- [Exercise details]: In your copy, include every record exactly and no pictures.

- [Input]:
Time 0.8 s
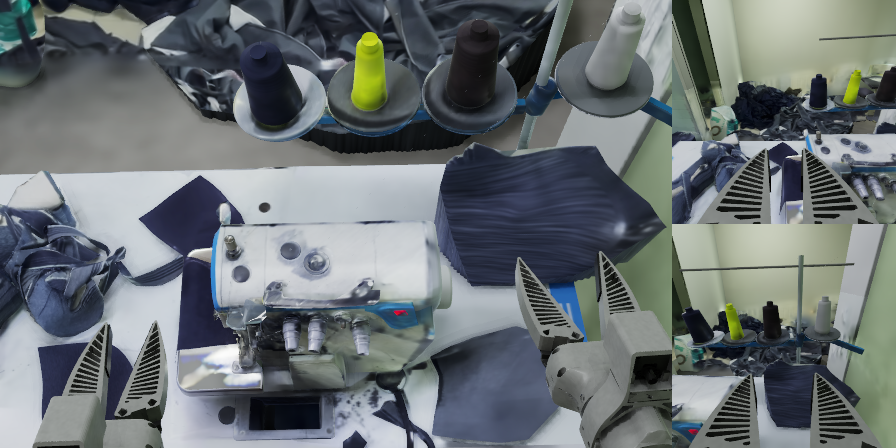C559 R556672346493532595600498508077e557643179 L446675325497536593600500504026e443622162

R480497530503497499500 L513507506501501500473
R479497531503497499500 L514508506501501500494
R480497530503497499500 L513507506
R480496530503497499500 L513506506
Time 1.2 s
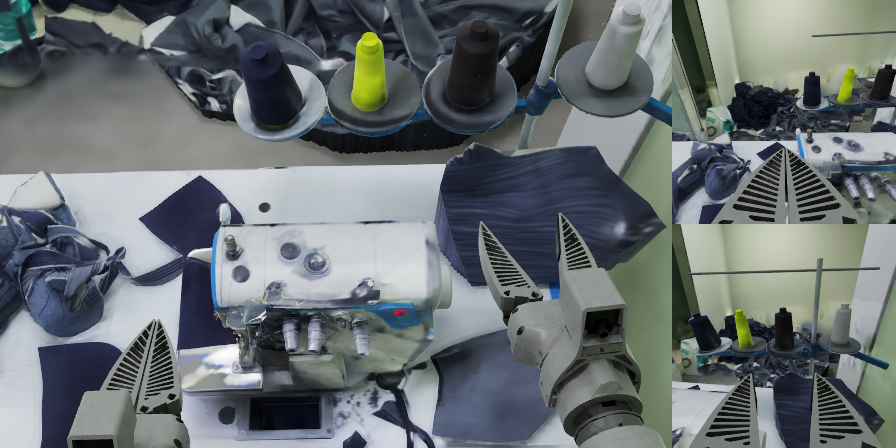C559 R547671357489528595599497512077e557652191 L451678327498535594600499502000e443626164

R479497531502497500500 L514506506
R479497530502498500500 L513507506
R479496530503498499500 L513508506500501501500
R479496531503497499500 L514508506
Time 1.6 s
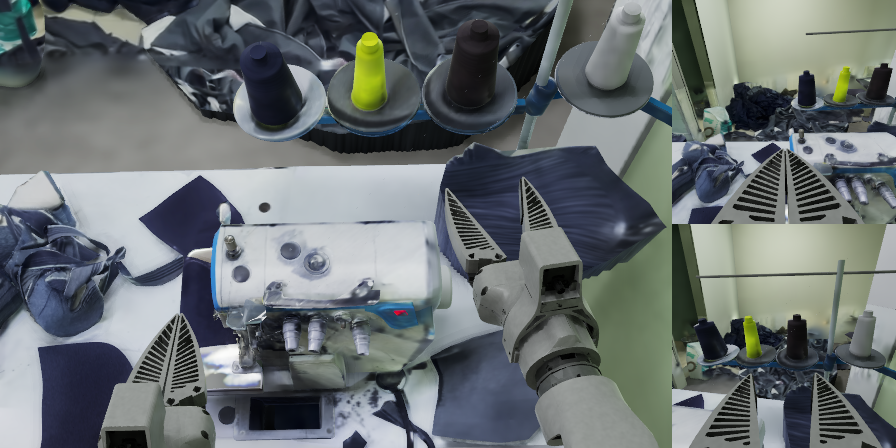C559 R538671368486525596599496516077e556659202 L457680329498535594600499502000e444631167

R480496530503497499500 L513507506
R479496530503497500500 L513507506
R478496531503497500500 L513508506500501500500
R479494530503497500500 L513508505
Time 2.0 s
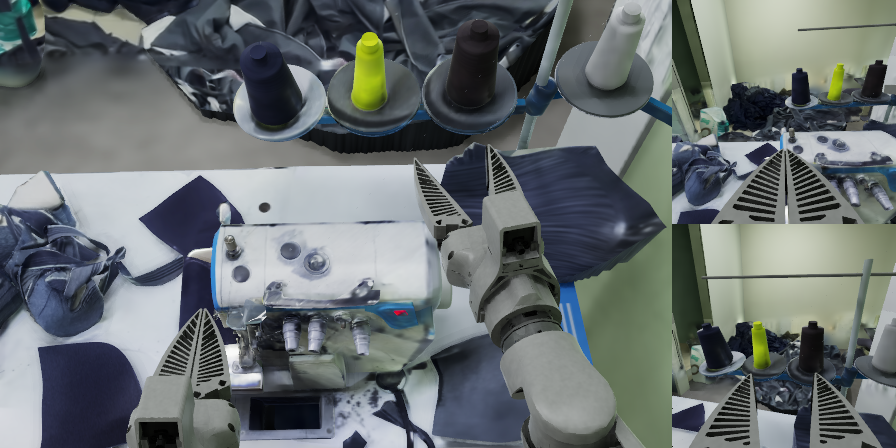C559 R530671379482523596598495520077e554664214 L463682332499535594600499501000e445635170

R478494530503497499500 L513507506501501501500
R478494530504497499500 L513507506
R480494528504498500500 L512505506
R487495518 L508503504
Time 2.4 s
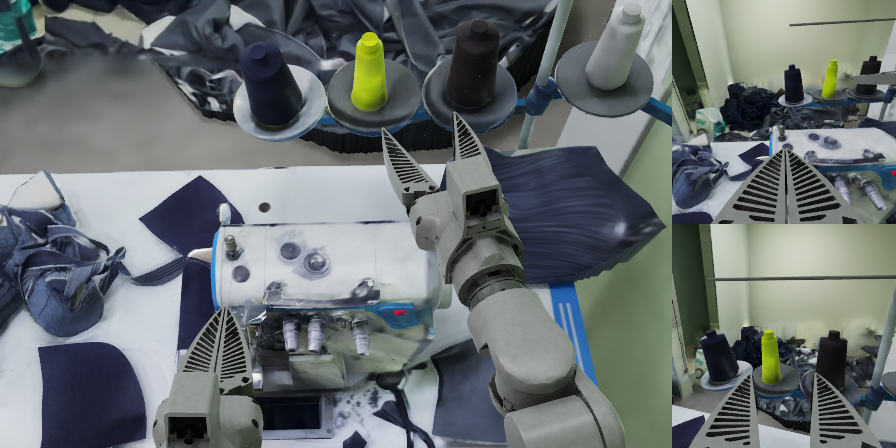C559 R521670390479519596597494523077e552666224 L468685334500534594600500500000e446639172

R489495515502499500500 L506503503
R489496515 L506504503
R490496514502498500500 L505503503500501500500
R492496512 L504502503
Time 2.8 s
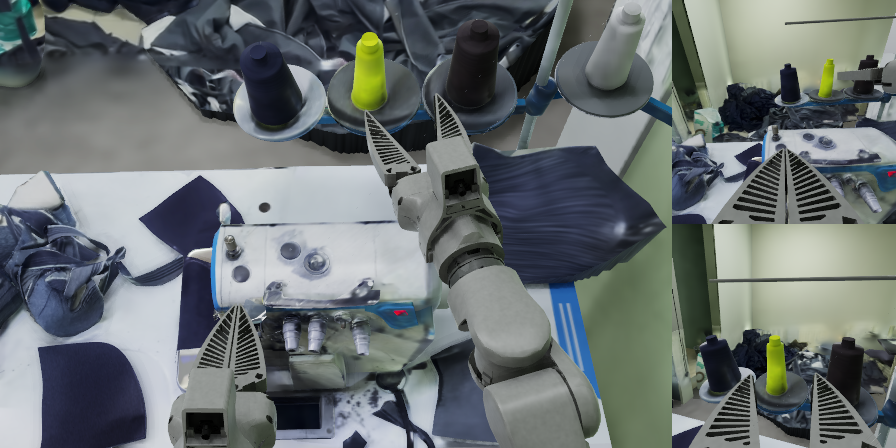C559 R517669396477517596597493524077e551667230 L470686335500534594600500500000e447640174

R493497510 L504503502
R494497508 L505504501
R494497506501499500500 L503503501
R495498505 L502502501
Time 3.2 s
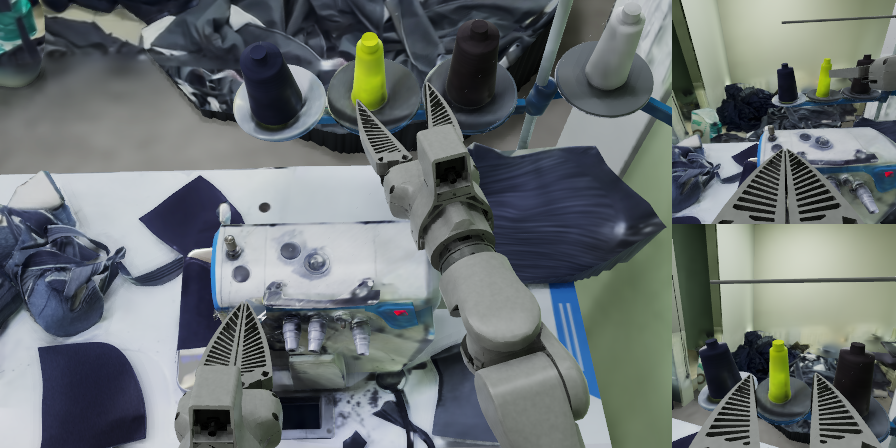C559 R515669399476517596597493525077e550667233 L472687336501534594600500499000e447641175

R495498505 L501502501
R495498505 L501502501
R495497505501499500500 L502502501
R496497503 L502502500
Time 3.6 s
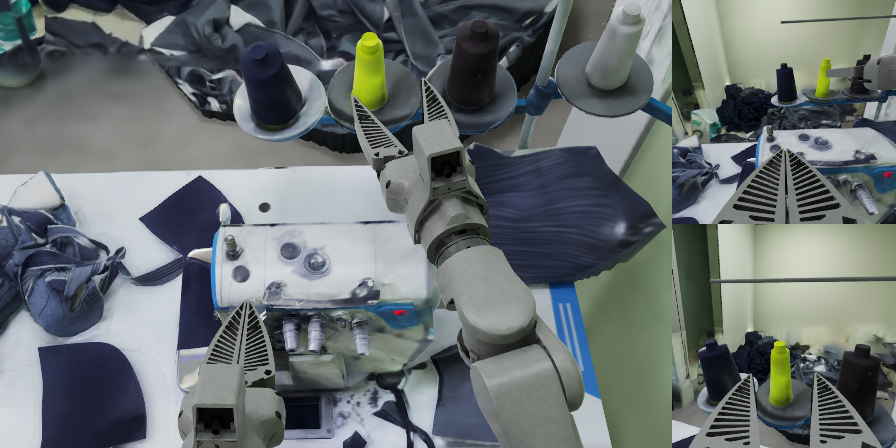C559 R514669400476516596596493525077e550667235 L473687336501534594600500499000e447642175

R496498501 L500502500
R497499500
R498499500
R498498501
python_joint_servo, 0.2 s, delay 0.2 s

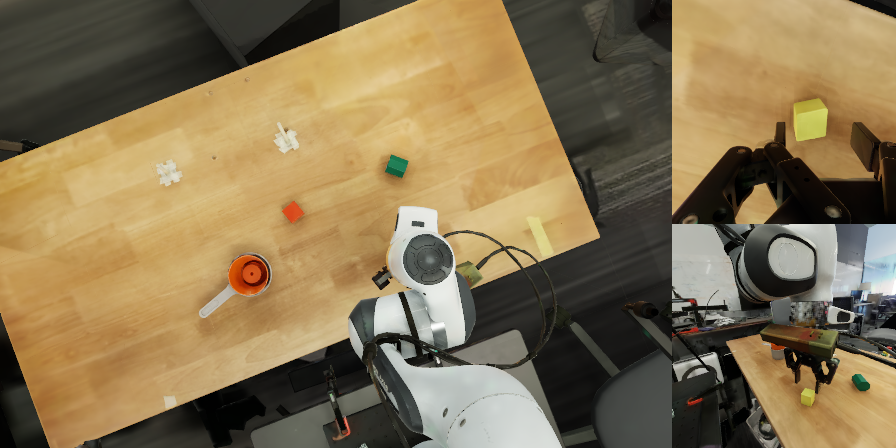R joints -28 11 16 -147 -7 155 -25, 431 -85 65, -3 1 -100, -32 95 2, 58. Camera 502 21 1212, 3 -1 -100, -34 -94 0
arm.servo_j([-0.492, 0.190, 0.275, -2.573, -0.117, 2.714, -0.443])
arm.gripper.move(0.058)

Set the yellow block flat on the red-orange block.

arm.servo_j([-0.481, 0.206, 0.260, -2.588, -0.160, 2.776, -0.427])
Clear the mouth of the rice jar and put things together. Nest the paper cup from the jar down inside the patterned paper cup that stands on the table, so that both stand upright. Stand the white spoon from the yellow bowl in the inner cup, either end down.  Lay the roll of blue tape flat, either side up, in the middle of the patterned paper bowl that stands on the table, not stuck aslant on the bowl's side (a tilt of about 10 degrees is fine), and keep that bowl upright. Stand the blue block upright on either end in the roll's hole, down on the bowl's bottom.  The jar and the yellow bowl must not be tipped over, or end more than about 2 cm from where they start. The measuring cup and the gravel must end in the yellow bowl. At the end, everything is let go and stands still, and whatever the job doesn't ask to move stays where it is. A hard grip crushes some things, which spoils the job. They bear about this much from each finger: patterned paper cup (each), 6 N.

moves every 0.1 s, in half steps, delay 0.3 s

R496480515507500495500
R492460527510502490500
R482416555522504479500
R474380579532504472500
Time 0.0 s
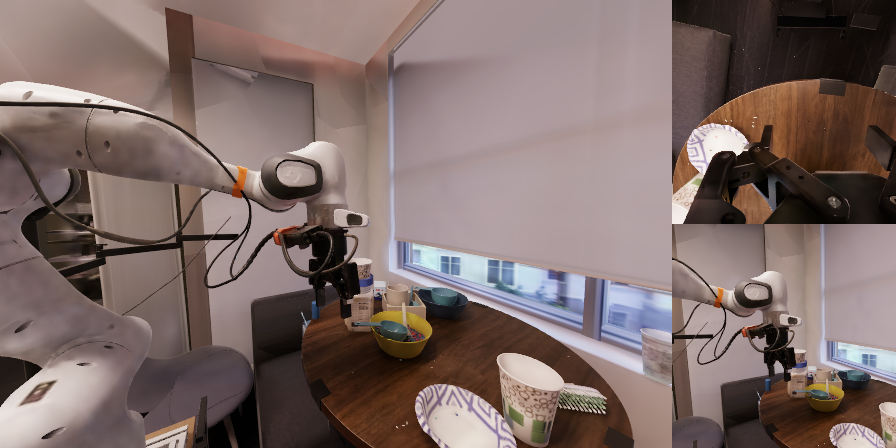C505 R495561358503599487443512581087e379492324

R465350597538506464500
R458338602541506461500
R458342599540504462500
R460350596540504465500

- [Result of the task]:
Time 0.8 s
C559 R556672346493532595600498508077e557643179 L446675325497536593600500504026e443622162

R480497530503497499500 L513507506501501500473
R479497531503497499500 L514508506501501500494
R480497530503497499500 L513507506
R480496530503497499500 L513506506
Time 1.2 s
C559 R547671357489528595599497512077e557652191 L451678327498535594600499502000e443626164

R479497531502497500500 L514506506
R479497530502498500500 L513507506
R479496530503498499500 L513508506500501501500
R479496531503497499500 L514508506
Time 1.6 s
C559 R538671368486525596599496516077e556659202 L457680329498535594600499502000e444631167

R480496530503497499500 L513507506
R479496530503497500500 L513507506
R478496531503497500500 L513508506500501500500
R479494530503497500500 L513508505
Time 2.0 s
C559 R530671379482523596598495520077e554664214 L463682332499535594600499501000e445635170

R478494530503497499500 L513507506501501501500
R478494530504497499500 L513507506
R480494528504498500500 L512505506
R487495518 L508503504
Time 2.4 s
C559 R521670390479519596597494523077e552666224 L468685334500534594600500500000e446639172

R489495515502499500500 L506503503
R489496515 L506504503
R490496514502498500500 L505503503500501500500
R492496512 L504502503
Time 2.8 s
C559 R517669396477517596597493524077e551667230 L470686335500534594600500500000e447640174

R493497510 L504503502
R494497508 L505504501
R494497506501499500500 L503503501
R495498505 L502502501
Time 3.2 s
C559 R515669399476517596597493525077e550667233 L472687336501534594600500499000e447641175

R495498505 L501502501
R495498505 L501502501
R495497505501499500500 L502502501
R496497503 L502502500
Time 3.6 s
C559 R514669400476516596596493525077e550667235 L473687336501534594600500499000e447642175

R496498501 L500502500
R497499500
R498499500
R498498501
python_joint_servo, 0.2 s, delay 0.2 s

R joints -28 11 16 -147 -7 155 -25, 431 -85 65, -3 1 -100, -32 95 2, 58. Camera 502 21 1212, 3 -1 -100, -34 -94 0
arm.servo_j([-0.492, 0.190, 0.275, -2.573, -0.117, 2.714, -0.443])
arm.gripper.move(0.058)

Set the yellow block flat on the red-orange block.

arm.servo_j([-0.481, 0.206, 0.260, -2.588, -0.160, 2.776, -0.427])
Clear the mouth of the rice jar and put things together. Nest the paper cup from the jar down inside the patterned paper cup that stands on the table, so that both stand upright. Stand the white spoon from the yellow bowl in the inner cup, either end down.  Lay the roll of blue tape flat, either side up, in the middle of the patterned paper bowl that stands on the table, not stuck aslant on the bowl's side (a tilt of about 10 degrees is fine), and keep that bowl upright. Stand the blue block upright on either end in the roll's hole, down on the bowl's bottom.  The jar and the yellow bowl must not be tipped over, or end more than about 2 cm from where they start. The measuring cup and the gravel must end in the yellow bowl. At the end, everything is let go and stands still, and whatever the job doesn't ask to move stays where it is. A hard grip crushes some things, which spoils the job. They bear about this much from each finger: patterned paper cup (each), 6 N.

moves every 0.1 s, in half steps, delay 0.3 s

R496480515507500495500
R492460527510502490500
R482416555522504479500
R474380579532504472500
Time 0.0 s
C505 R495561358503599487443512581087e379492324

R465350597538506464500
R458338602541506461500
R458342599540504462500
R460350596540504465500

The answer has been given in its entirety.